DirectX Ray Tracing, Vulkan’s NV Ray Tracing extension, and OptiX (or collectively, the RTX APIs) build on the same execution model for running user code to trace and process rays. The user creates a Shader Binding Table (SBT), which consists of a set of shader function handles and embedded parameters for these functions. The shaders in the table are executed depending on whether or not a geometry was hit by a ray, and which geometry was hit. When a geometry is hit, a set of parameters specified on both the host and device side of the application combine to determine which shader is executed. The RTX APIs provide a great deal of flexibility in how the SBT can be set up and indexed into during rendering, leaving a number of options open to applications. However, with incorrect SBT access leading to crashes and difficult bugs, sparse examples or documentation, and subtle differences in naming and SBT setup between the APIs, properly setting up and accessing the SBT is an especially thorny part of the RTX APIs for new users.

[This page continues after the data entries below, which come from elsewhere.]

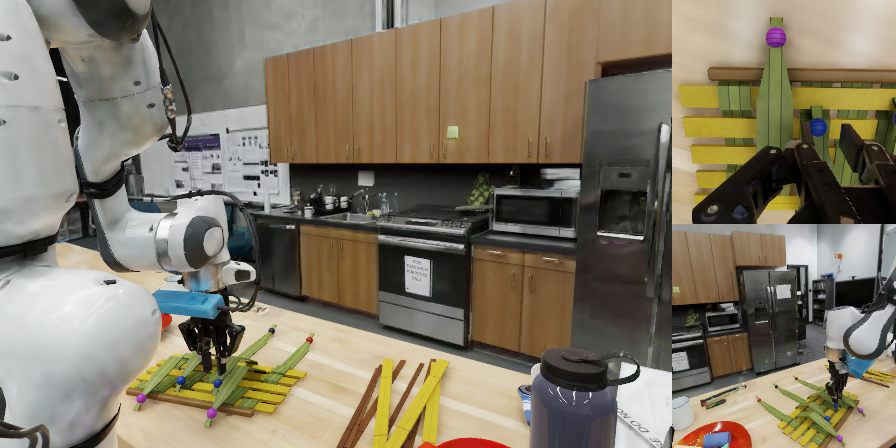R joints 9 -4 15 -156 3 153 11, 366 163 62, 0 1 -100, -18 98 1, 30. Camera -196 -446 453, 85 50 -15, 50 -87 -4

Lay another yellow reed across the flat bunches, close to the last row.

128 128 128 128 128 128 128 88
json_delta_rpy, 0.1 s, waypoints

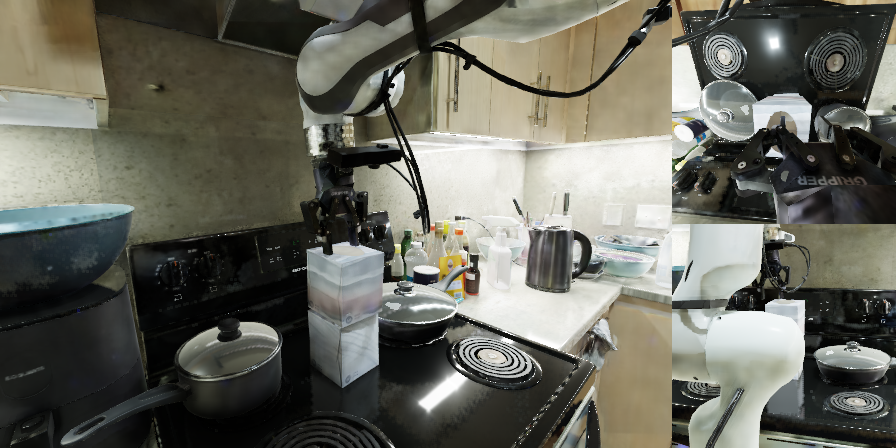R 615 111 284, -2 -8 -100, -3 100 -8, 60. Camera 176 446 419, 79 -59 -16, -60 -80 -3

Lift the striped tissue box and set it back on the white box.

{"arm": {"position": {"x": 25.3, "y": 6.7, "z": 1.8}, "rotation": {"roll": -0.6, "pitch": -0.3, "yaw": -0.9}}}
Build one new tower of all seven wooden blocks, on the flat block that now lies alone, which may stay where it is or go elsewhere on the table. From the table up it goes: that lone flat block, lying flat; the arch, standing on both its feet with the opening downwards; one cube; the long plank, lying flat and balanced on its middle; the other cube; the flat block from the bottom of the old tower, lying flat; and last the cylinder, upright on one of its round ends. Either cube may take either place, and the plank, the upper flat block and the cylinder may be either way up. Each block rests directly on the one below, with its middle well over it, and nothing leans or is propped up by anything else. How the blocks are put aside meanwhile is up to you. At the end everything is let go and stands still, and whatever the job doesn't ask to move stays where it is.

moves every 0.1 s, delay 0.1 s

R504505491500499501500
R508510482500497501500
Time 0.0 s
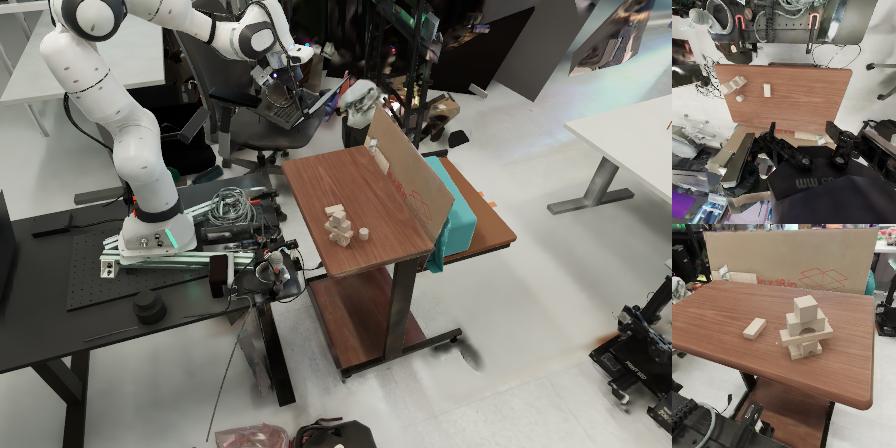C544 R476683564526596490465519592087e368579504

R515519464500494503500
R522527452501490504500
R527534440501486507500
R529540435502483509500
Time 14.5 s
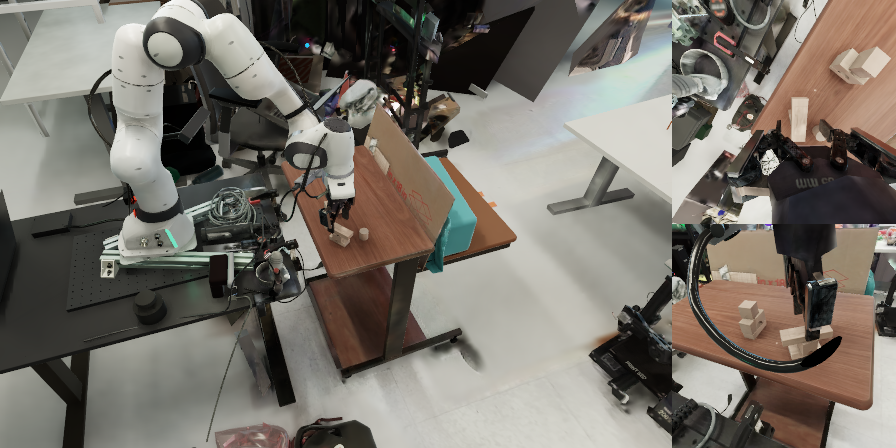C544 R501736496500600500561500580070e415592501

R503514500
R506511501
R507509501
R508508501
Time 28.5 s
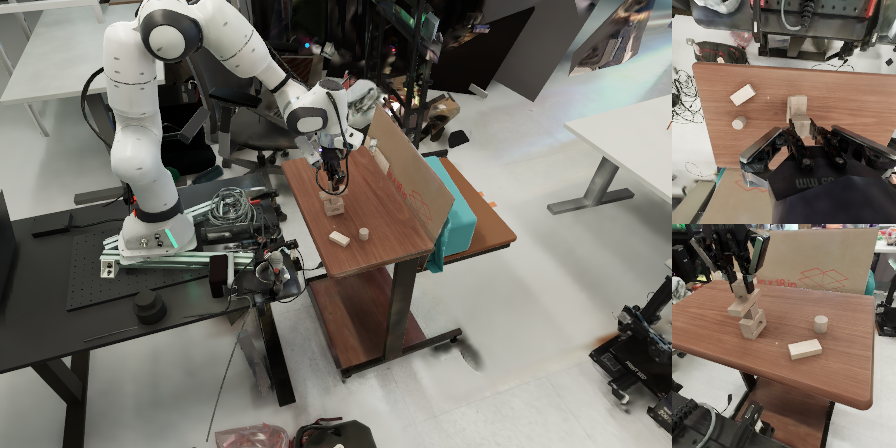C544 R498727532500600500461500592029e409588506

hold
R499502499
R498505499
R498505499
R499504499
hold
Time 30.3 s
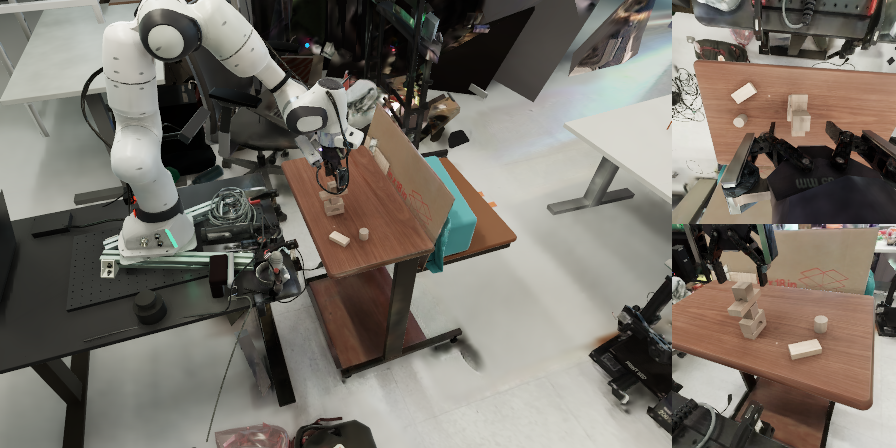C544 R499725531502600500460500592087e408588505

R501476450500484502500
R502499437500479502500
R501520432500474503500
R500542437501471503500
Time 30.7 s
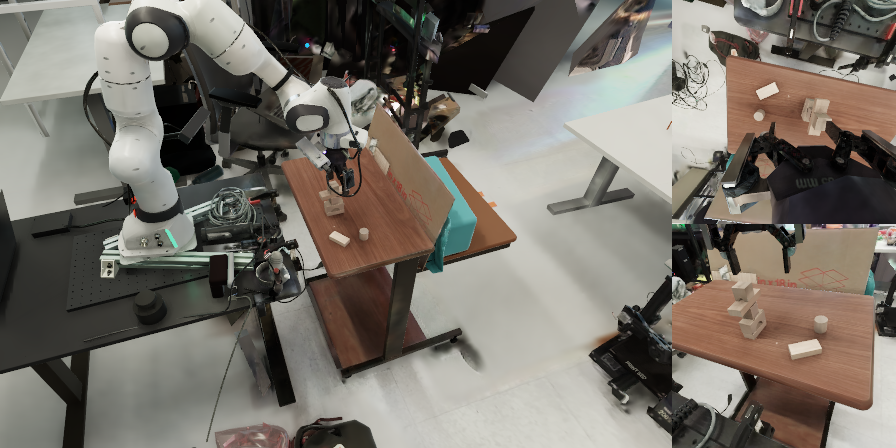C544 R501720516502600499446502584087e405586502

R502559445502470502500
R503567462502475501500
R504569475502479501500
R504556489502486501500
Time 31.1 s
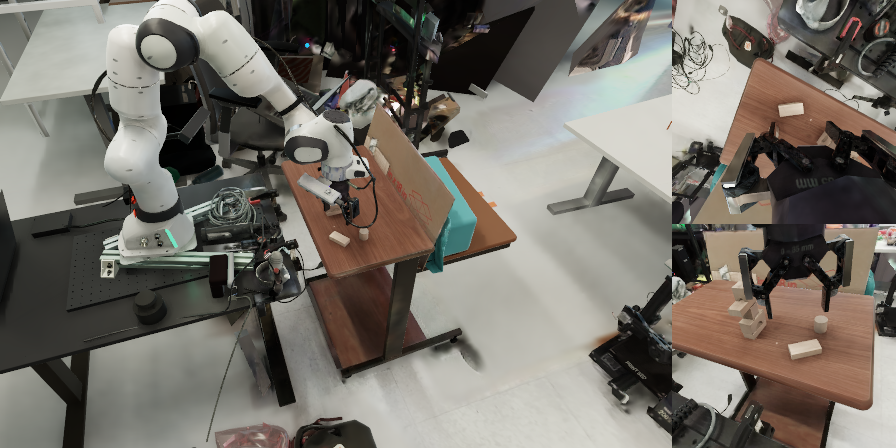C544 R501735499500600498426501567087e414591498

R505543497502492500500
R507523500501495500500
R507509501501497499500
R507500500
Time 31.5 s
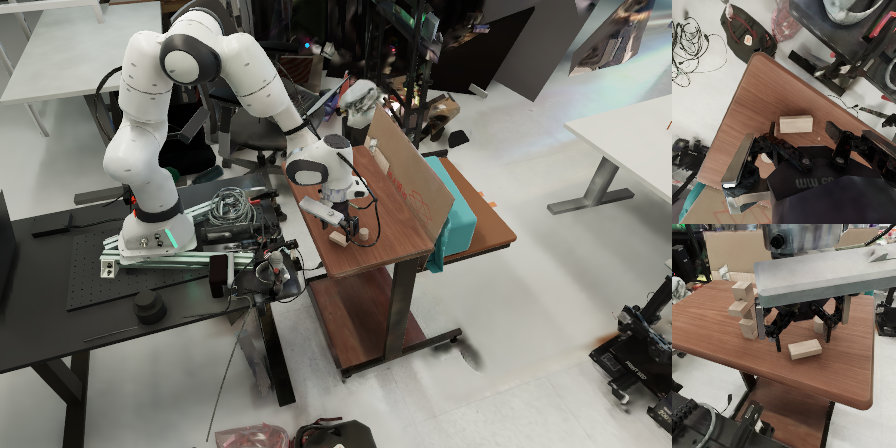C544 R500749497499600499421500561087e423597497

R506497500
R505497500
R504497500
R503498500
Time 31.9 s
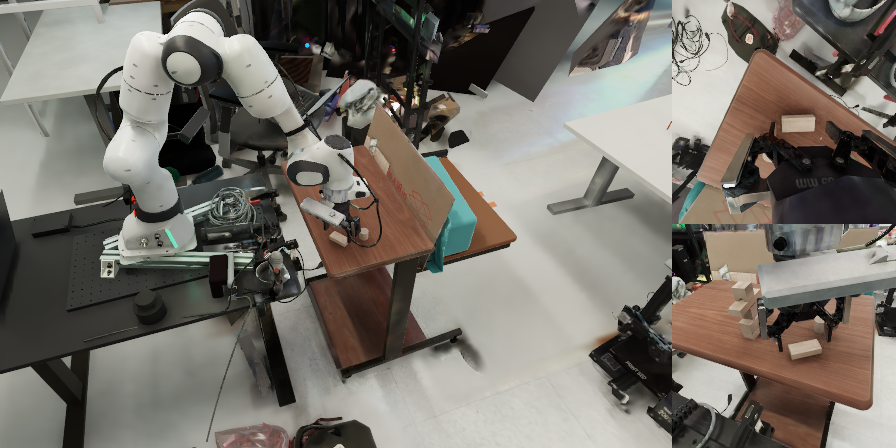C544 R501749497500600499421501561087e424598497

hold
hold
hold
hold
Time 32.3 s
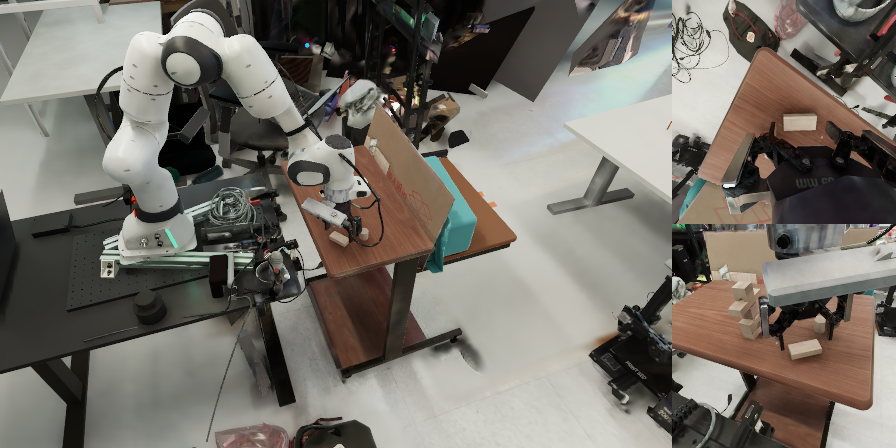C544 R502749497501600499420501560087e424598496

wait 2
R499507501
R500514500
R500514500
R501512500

In this post we’ll look at the similarities and differences of each ray tracing API’s shader binding table to gain a fundamental understanding of the execution model. I’ll then present an interactive tool for constructing the SBT, building a scene which uses it, and executing trace calls on the scene to see which hit groups and miss shaders are called. Finally, we’ll look at how this model can be brought back to the CPU using Embree, to potentially build a unified low-level API for ray tracing.
To motivate why the RTX APIs use a shader binding table, we need to look at how ray tracing differs from rasterization. In a rasterizer we can batch objects by the shader they use and thus always know the set of shaders which must be called to render a set of objects. However, in a ray tracer we don’t know which object a ray will hit when we trace it, and thus need the entire scene available in memory (or some proxy of it) along with a function to call for each object which can process intersections with it. Our ray tracer needs access to all of the shaders which might be called for the scene, and a way to associate them with the objects in the scene. Each of the RTX APIs implements this using the Shader Binding Table. An analogy in the rasterization pipeline is bindless rendering, where the required data (textures, buffers) is uploaded to the GPU and accessed as needed by ID at runtime in the shader. In some sense, our shader dispatch is now “bindless”. The RTX execution pipeline is shown below.
The different shaders used in the ray tracing pipeline are:
The intersection, any hit and closest hit shaders are used together as a Hit Group to describe how to process rays and intersections with a geometry. The closest hit shader is required, while the intersection and any hit shaders are optional.
Note: for geometry not using an any hit shader, explicitly disable it using the corresponding force opaque or disable any hit geometry, instance or ray flags, otherwise an empty any hit shader will be called.
For a detailed overview and other interesting applications and use cases, see the Ray Tracing Gems Book, or check out the Introduction to DirectX Ray Tracing course given at SIGGRAPH 2018, or the Optix 7 Tutorial given at SIGGRAPH 2019.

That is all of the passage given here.